Die Beantwortung dieser Frage ist schwierig, denn Videospiele sind an sich schon ein sehr eklektizistisches Medium, das sich etwa bei der Inszenierung sowohl an Filmen, als auch an Comics orientieren kann, wie etwa das jüngste Beispiel A New Beginning zeigt. Gleichzeitig hat sich auch bei den Büchern filmisches Erzählen durchgesetzt, sodass es schwierig ist, eindeutige Verbindungslinien vom Game-Sektor zu den Fantasyromanen zu ziehen.
Umgekehrt fließen Setting und Story aus Games aber auch wieder zurück auf den Printmarkt, etwa in Form von Tie-ins. Die Autoren, die solche Romane verfassen, bilden allerdings eine sehr geschlossene Gruppe, die sich beinahe ausschließlich nur Tie-ins zu verschiedenen Marken widmet. Gleichermaßen hat sie wohl nur die Spieler des entsprechenden Titels zur Zielgruppe. Es finden sich aber doch einige Beispiele für bekanntere Genre-Autoren mit Verbindungen zu Videospielen. So verfasste etwa Greg Keyes einen Roman im The Elder Scrolls-Universum und die Story zum SF-Shooter Crysis 2 stammt aus der Feder Richard Morgans – beides übrigens Szenarien, die ohne Buchvorlage entstanden sind. Wie die jüngste Partnerschaft zwischen Randomhouse und dem Publisher THQ zeigt, ist man bemüht, Marken auf möglichst vielen Medien zu vermarkten. Wenn sich Spiele auf anderen Medien breit machen, scheint dies bisher also eher eine Merchandising-Angelegenheit zu sein.
Jüngst haben düstere Weltentwürfe, die in der Fantasyliteratur schon länger Erfolge feiern, auch in großen Fantasy-Rollenspielen Einzug gehalten, wie etwa Dragon Age oder The Witcher zeigen, die klar ein düster-brutales oder ambivalentes Weltbild entwerfen. Das hat natürlich Auswirkungen auf die Spielfiguren: Der wenn schon nicht namen-, so doch zumeist erinnerungslose – und damit ziemlich unbedarfte – Held gerät zunehmend ins Hintertreffen. Stattdessen wird die Vergangenheit der eigenen Spielfigur bedeutender, indem man sie sich etwa selbst erspielt, wie in den Origin-Stories aus Dragon Age: Origins, oder indem man mehr oder weniger ständig damit konfrontiert wird, wie etwa in The Witcher.

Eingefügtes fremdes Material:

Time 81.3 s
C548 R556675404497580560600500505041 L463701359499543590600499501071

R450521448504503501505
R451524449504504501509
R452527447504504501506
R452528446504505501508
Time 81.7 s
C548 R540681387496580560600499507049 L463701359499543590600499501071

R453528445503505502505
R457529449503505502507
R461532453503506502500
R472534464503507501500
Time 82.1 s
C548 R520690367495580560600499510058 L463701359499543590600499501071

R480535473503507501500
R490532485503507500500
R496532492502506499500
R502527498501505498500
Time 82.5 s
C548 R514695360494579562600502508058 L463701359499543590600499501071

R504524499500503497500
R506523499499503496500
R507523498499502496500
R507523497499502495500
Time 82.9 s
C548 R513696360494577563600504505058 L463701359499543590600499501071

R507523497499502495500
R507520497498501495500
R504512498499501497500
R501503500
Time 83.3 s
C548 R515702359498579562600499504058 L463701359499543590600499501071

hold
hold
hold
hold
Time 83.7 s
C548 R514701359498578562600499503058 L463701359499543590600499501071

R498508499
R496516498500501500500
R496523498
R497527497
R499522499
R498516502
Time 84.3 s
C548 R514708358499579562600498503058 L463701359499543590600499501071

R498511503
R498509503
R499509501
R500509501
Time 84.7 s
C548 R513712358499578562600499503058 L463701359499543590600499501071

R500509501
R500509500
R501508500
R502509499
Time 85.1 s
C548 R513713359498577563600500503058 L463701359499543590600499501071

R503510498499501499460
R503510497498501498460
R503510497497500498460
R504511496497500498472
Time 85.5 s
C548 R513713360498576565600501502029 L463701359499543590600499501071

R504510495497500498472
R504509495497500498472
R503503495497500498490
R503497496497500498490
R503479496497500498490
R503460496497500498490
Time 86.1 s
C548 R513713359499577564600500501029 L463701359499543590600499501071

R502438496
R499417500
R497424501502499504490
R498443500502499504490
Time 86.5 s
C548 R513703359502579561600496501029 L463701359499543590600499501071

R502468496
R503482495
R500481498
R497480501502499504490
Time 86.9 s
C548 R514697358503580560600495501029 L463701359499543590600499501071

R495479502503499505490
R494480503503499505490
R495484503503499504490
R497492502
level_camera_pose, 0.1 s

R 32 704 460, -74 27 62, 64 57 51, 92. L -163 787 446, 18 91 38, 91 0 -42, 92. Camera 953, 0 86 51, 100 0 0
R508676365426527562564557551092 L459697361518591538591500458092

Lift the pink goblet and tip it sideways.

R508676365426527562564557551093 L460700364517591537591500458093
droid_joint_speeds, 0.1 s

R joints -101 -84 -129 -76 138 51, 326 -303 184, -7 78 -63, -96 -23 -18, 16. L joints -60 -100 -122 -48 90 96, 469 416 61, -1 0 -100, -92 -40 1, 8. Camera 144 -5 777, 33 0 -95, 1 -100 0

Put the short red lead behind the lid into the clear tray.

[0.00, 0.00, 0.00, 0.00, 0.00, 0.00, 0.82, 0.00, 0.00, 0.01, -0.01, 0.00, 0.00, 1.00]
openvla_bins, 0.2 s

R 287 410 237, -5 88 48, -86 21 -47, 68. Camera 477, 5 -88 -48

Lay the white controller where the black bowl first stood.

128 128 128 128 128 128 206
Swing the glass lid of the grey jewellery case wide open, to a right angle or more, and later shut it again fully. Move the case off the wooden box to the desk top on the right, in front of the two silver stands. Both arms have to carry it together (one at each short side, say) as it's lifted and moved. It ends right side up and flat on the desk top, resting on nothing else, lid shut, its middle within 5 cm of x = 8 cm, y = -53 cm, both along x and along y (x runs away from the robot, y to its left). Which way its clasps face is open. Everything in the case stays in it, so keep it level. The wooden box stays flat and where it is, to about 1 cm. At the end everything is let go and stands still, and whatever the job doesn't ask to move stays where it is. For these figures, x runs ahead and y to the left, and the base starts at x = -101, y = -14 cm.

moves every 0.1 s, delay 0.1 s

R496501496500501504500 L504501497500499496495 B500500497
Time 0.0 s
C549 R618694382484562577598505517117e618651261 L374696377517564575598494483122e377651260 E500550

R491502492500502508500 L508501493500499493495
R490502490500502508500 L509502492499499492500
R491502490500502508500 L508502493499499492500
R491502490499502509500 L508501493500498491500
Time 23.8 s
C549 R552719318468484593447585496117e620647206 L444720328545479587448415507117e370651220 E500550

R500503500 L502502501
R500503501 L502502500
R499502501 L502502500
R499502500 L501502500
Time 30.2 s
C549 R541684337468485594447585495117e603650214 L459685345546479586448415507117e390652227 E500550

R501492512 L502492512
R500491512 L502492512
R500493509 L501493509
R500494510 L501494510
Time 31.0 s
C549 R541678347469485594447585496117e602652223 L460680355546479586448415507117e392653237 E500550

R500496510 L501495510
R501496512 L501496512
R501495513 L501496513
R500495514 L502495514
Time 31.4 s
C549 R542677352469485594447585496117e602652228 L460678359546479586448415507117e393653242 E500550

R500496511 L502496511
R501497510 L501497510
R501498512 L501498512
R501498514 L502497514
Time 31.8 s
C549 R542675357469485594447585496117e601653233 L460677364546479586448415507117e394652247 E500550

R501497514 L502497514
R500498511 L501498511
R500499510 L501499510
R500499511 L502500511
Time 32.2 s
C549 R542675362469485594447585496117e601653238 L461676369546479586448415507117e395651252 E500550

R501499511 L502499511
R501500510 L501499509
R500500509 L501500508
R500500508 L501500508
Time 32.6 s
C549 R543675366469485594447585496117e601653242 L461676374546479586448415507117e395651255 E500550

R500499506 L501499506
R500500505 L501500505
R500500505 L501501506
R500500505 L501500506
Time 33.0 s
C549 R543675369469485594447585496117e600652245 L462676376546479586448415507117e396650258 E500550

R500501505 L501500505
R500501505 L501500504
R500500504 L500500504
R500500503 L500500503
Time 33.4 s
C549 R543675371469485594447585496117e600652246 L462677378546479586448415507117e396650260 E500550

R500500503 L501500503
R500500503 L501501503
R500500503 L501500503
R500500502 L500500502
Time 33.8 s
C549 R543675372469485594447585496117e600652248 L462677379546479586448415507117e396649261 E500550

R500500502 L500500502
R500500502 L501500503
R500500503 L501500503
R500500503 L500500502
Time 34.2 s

Der Einfluss einer Form des Spielens auf die Fantasyliteratur ist sicher unbestritten: Pen & Paper-RPGs. Mehrere Autoren haben ihre Karriere in dieser Szene begonnen. Deren Queststruktur liegt auch der Spielmechanik der Computer-Rollenspiele zugrunde, sodass sich auch hier wiederum keine direkten Verbindungslinien zwischen Games und Fantasyliteratur ergeben, und die Pen & Paper-Rollenspiele haben sicher den Vorteil, dass man darin selbst als Erzähler tätig werden kann.
Das Hauptproblem bleibt jedoch, dass sich das zentrale Element eines Videospiels kaum auf ein Buch übertragen lässt, nämlich die Interaktivität. Könnte man Markus Heitz’ Versuch, Abenteuer-Spielbücher wiederzubeleben, mit der Bedeutung, die Videospielen in der Popkultur inzwischen erlangt haben, in Verbindung bringen? Schließlich ist dies eine Möglichkeit, genau an diesem Punkt anzusetzen und Bücher interaktiv zu machen.
Noch lässt sich also nicht genau sagen, ob Computerspiele Einfluss auf Fantasyliteratur haben. Die Verbindungen zwischen diesen beiden Medien existieren bisher eher oberflächlich, indem Marken auf möglichst vielen Medien beworben und vermarktet werden. Ob und wie sich dieser Trend längerfristig auswirken wird, muss an dieser Stelle leider unbeantwortet bleiben.